The ideology asserts that the fate of all African peoples and countries are intertwined. At its core Pan-Africanism is “a belief that African peoples, both on the continent and in the Diaspora, share not merely a common history, but a common destiny”.
With this common history and destiny in mind, Pan-Africanism stresses the need for “collective self-reliance”. This was promoted by many Pan-African leaders, such as Kwame Nkrumah, for example. Solidarity will enable self-reliance, allowing the continent’s potential to independently provide for its people to be fulfilled. Crucially, an all-African alliance will empower African peoples globally.

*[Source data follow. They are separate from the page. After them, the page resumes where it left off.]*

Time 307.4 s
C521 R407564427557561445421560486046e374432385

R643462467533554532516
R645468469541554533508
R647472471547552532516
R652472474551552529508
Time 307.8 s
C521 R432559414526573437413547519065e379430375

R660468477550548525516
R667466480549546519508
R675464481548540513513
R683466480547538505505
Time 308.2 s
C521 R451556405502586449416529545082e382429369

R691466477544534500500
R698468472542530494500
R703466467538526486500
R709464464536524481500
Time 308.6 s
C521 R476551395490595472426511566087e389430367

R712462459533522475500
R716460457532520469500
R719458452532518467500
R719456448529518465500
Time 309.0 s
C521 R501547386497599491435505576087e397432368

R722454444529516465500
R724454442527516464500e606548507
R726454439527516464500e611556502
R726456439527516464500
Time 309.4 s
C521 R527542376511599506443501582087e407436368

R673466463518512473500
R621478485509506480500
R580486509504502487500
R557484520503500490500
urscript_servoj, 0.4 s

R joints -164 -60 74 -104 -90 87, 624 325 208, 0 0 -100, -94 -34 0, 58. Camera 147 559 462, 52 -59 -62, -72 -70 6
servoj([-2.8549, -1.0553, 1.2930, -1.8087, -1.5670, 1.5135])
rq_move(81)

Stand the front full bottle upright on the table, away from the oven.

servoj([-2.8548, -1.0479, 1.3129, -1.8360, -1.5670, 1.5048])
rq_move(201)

The realisation of the Pan-African objective would lead to “power consolidation in Africa”, which “would compel a reallocation of global resources, as well as unleashing a fiercer psychological energy and political assertion ... that would unsettle social and political (power) structures ... in the Americas". United, African nations will have the economic, political and social clout to act and compete on the world stage as do other large entities, such as the EU and the USA.
Advocates of Pan-Africanism – i.e. “Pan-Africans” or “Pan-Africanists” - often champion socialist principles and tend to be opposed to external political and economic involvement on the continent. Critics accuse the ideology of homogenising the experience of people of African descent. They also point to the difficulties of reconciling current divisions within countries on the continent and within communities in the Diaspora.